“He said two was all he found. He photographed them. One set of slick-soled boots with cowboy heels, one set that looked like those nonskid walking shoes.”
Leaphorn thought about that. “What else did Dashee find?”
“Around the truck?”
“Or in it. Anything interesting.”
“It was a stolen oil-field truck,” Chee said. “Had all that sort of stuff in it. Wrenches, oily rags, so forth.”
Leaphorn waited for more, made a wry, apologetic face.
“Remember how I used to be?” he said. “Always after you to give me all the details. Not leave anything out. Even if it didn’t seem to mean anything.”
Chee grinned. “I do,” he said. “And I remember I used to resent it. Felt like it meant I couldn’t do the thinking on my own. Come to think of it, I still do.”
“It wasn’t that,” Leaphorn said, his face a little flushed. “It was just that a lot of times I’d have access to information you didn’t have.”
“Well, anyway, I didn’t mention a girlie magazine in a door pocket, and some receipts for gasoline purchases, a broken radio in the truck bed, an oil-wipe rag and an empty Dr Pepper can.”
Leaphorn thought, said, “Tell me about the radio.”
“The radio? Dashee said it wouldn’t play. It looked new. Looked expensive. But it didn’t work. He figured the battery must be dead.”
Leaphorn thought again. “Seems funny they’d go off and leave something like that. They must have brought it along for a reason. Probably wanted to use it to keep track of what the cops were doing. Did it have a scanner, so they could monitor police radio traffic?”
“Damn,” Chee said. “Dashee didn’t say, and I didn’t think to ask him.”
Leaphorn glanced at Professor Bourebonette, looking apologetic.
“Go ahead,” she said. “I always wondered how you guys do your work.”
“Not in a restaurant usually,” Leaphorn said. “But I wish I had a map.”
“Lieutenant,” Chee said, reaching for his jacket pocket, ”can you imagine me coming in here to talk to you and not bringing a map?”
The waitress arrived while Leaphorn was spreading the map over the tablecloth. She made a patient face, took their orders and went away.
“OK,” Leaphorn said. He drew a small, precise X. “Here we have Jorie’s place. Now, where did the men get out of the pickup?”
“I’d say right here,” Chee said, and indicated the spot with a tine of his fork.
“Right beside that unimproved road?”
“No. Several hundred yards down a slope. Toward that Gothic Creek drainage.”

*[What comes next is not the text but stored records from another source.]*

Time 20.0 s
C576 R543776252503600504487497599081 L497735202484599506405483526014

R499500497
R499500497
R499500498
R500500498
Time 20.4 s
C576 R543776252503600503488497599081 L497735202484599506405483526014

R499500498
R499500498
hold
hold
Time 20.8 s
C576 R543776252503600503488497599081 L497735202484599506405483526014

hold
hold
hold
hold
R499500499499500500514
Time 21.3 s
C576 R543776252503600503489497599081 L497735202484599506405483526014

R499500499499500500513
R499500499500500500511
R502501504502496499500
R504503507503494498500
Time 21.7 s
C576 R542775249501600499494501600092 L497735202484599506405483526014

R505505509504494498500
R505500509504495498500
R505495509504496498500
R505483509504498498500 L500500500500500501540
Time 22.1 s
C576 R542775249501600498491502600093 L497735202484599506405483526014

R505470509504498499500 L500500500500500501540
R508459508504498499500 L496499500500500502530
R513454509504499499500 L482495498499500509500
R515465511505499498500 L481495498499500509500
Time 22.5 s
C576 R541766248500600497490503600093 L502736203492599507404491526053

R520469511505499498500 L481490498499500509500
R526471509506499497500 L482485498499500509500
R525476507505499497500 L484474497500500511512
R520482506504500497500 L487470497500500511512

The map they were using was THE MAP, produced years ago by the Automobile Club of Southern California, adopted by the American Automobile Association as its ‘Guide to Indian Country’ and meticulously revised and modified year by year as bankruptcy forced yet another trading post to close, dirt roads became paved, flash floods converted ‘unimproved’ routes to ‘impassable,' and so forth. Leaphorn refolded it now to the mileage scale, transferred that to the margin of his paper napkin and applied that to measure the spaces between X’s.
“About twenty miles as the crow flies,” Leaphorn said. “Make it thirty on foot because you have to detour around canyons.”
“It seemed to me an awful long way to walk if you don’t have to,” Chee said. “And then there’s more questions.”
“I think I have the answer to one of them,” Leaphorn said. “If you want to believe it.”
“It’s really a sort of bundle of questions,” Chee said. “Jorie went home. So I guess we can presume he was sure the cops wouldn’t be coming after him. Didn’t have him identified. So forth. So how was he identified? And how did he know he’d been identified? And why didn’t the other two members of the crew behave in the same way? Why didn’t they go home? And—and so forth.”
Leaphorn had extracted a folded paper from his jacket pocket. He opened it, glanced at it.
“That suicide note Jorie left,” he said. “It seems to sort of explain some of that.”